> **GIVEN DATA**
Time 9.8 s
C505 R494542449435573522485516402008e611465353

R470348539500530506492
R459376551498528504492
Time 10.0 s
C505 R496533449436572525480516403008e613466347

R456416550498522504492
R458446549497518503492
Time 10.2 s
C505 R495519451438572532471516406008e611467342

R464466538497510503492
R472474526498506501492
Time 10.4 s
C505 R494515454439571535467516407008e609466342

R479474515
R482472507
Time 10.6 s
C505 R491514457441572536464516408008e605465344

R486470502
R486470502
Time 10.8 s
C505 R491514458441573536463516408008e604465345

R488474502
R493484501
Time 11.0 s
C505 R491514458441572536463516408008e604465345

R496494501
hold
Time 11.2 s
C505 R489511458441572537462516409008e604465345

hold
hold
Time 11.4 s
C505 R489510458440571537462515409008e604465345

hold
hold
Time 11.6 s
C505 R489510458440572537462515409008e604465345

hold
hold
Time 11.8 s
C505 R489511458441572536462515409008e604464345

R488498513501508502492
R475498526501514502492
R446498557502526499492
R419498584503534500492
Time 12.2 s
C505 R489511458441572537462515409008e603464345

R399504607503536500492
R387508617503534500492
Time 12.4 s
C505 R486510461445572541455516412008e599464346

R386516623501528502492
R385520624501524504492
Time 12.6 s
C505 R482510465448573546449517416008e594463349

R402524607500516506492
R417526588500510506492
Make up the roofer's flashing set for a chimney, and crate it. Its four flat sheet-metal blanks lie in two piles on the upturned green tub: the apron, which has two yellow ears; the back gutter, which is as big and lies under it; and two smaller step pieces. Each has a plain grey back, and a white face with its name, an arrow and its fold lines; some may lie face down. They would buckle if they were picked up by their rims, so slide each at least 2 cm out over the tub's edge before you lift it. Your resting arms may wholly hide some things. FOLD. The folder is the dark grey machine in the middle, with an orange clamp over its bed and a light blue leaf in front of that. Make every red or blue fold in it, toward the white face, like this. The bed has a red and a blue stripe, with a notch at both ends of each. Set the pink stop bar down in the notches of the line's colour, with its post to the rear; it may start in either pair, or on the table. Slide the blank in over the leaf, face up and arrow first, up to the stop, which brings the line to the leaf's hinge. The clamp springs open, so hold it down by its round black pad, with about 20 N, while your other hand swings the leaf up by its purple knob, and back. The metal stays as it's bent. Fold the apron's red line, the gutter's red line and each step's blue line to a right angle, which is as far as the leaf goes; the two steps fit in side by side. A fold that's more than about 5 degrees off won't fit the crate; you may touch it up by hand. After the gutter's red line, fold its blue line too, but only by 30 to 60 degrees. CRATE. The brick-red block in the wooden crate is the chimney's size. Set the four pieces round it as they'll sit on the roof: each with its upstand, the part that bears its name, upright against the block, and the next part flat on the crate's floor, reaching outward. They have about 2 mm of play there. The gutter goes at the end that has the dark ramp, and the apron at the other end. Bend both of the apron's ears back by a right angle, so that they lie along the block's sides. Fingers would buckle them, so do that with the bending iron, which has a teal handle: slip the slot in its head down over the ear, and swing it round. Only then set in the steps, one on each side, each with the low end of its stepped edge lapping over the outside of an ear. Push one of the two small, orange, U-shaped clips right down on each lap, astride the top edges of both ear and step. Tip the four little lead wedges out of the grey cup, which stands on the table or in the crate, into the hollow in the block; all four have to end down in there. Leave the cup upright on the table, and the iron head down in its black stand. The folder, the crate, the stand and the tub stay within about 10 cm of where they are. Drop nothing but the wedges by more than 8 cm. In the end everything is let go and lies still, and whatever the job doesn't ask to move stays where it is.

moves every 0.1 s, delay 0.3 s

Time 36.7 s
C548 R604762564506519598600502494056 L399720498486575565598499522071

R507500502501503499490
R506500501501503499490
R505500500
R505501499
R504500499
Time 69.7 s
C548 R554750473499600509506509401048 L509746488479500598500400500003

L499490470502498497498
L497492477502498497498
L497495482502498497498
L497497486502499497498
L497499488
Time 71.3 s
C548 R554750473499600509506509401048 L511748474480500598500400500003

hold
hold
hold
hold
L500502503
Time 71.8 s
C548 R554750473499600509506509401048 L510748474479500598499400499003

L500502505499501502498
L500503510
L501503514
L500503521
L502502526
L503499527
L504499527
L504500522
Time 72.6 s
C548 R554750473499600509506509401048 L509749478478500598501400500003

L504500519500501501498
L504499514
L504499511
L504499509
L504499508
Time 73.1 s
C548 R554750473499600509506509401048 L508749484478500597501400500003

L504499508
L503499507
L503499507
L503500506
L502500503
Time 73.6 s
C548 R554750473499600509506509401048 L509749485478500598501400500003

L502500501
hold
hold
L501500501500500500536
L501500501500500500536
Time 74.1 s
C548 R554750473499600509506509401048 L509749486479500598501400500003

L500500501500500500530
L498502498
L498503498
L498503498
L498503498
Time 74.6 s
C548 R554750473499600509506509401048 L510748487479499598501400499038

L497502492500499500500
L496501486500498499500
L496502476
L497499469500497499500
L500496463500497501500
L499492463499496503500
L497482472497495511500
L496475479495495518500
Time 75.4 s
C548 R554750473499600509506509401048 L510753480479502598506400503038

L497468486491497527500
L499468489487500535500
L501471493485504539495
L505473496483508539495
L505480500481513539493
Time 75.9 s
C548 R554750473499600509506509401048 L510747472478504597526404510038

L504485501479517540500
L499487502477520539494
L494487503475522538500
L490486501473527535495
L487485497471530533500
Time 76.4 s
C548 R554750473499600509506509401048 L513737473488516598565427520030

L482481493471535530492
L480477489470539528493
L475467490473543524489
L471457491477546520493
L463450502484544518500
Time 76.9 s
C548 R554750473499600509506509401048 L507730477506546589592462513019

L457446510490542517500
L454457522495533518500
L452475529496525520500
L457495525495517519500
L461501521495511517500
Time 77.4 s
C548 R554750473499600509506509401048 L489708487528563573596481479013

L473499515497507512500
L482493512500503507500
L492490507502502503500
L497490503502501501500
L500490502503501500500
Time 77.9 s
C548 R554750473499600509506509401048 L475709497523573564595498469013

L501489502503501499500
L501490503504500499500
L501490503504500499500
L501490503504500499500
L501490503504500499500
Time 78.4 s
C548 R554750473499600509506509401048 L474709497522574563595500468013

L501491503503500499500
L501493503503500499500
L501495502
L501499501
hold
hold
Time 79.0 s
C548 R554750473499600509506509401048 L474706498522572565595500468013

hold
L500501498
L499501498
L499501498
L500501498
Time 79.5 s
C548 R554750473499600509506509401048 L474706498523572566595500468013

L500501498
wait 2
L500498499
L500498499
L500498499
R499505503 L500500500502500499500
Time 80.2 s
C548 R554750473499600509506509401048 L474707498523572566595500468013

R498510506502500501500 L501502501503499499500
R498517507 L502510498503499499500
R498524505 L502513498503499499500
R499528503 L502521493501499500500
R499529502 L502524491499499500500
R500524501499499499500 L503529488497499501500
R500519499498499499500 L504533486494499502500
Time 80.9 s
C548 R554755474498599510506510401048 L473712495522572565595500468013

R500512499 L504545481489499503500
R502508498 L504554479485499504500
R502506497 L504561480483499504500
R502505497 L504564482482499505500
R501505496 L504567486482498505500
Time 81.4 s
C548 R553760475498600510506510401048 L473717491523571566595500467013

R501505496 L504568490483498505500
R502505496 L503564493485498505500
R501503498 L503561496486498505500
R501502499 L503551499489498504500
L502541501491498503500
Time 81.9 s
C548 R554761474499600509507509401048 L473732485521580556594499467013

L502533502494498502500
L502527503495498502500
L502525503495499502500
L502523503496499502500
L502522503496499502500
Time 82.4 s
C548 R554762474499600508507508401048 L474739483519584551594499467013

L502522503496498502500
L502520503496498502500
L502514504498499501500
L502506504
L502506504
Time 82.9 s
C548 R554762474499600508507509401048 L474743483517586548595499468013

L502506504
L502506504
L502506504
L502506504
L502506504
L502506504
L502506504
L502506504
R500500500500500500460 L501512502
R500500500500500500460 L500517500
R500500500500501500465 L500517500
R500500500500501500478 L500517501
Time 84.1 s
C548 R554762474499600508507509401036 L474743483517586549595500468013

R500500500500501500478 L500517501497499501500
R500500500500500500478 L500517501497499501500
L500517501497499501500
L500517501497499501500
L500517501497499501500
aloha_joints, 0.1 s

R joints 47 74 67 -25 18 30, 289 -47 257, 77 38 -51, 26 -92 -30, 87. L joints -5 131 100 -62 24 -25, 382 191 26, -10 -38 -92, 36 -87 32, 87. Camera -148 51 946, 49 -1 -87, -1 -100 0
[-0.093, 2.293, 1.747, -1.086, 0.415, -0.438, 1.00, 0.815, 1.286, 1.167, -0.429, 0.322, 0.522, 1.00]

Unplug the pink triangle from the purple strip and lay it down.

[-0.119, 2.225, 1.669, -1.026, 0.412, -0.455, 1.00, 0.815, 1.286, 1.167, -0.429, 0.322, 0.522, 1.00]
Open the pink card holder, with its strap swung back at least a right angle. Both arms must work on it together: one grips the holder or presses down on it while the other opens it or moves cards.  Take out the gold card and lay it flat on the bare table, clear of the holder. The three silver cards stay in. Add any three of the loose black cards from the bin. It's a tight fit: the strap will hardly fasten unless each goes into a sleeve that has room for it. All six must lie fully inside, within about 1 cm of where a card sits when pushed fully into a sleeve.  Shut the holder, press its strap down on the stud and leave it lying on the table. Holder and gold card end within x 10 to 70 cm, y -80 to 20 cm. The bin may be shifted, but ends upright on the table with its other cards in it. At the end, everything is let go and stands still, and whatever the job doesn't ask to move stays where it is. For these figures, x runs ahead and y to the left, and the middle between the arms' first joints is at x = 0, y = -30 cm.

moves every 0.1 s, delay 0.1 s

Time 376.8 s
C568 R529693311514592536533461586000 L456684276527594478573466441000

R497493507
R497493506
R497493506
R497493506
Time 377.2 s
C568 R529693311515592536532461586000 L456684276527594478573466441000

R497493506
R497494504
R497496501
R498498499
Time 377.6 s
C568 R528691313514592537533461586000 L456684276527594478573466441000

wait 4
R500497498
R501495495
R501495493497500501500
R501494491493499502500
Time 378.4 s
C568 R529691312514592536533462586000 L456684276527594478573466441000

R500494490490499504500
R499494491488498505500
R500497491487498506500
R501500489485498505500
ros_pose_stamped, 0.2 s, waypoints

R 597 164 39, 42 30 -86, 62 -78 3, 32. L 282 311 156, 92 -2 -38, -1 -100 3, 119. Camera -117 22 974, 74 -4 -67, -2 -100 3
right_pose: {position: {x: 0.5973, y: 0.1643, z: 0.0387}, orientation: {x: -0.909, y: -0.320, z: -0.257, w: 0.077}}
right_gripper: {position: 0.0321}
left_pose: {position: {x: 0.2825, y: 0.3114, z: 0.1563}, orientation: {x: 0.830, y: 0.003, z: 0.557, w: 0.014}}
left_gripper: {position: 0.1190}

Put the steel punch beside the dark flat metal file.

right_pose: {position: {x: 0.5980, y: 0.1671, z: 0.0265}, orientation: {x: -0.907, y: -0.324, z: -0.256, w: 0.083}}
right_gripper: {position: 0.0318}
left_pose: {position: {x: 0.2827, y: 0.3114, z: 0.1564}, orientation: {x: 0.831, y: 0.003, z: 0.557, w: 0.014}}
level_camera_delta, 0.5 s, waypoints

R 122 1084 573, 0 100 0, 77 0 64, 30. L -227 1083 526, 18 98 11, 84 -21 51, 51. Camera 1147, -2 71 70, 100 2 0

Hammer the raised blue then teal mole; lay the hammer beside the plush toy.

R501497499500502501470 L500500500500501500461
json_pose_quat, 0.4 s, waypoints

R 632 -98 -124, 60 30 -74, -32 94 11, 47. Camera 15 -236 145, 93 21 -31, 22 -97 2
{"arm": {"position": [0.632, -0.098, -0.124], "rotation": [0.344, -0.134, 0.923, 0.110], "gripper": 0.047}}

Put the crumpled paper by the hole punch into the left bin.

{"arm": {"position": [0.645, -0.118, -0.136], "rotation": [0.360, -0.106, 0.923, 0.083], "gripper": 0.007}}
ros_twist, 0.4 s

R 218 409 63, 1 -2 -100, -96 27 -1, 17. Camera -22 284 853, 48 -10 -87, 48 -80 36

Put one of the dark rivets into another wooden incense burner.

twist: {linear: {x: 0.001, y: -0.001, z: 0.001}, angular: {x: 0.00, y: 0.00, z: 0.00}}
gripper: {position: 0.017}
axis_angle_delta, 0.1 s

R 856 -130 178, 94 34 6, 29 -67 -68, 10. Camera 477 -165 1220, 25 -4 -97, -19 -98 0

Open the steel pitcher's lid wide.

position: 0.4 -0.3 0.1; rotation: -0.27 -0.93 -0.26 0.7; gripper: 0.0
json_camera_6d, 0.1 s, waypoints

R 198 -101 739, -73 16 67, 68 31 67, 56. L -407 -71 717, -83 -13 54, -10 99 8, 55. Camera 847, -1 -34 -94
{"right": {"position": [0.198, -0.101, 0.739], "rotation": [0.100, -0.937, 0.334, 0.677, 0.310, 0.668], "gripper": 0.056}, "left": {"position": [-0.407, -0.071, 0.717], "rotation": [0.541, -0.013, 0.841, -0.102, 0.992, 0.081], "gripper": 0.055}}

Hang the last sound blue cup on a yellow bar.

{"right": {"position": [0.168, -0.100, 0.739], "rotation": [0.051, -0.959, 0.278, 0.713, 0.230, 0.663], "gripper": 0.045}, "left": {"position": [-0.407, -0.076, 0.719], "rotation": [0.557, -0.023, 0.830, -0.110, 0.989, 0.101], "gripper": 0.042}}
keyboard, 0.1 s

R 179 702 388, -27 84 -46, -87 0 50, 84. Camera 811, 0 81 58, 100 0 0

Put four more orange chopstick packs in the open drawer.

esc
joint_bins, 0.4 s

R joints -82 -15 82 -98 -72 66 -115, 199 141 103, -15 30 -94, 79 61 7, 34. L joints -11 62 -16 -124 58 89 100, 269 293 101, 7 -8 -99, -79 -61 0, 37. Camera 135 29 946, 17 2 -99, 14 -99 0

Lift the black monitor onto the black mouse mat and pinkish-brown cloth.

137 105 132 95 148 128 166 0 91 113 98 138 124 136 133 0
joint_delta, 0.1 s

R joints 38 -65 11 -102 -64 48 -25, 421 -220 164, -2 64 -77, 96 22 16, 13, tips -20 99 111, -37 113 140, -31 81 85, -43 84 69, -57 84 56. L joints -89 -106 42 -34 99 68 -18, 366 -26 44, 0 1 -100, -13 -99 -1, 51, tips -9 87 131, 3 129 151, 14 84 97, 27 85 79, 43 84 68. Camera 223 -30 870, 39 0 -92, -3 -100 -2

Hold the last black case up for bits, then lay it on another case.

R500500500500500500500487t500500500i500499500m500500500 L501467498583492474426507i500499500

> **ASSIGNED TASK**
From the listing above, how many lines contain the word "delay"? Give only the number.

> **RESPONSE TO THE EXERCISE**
2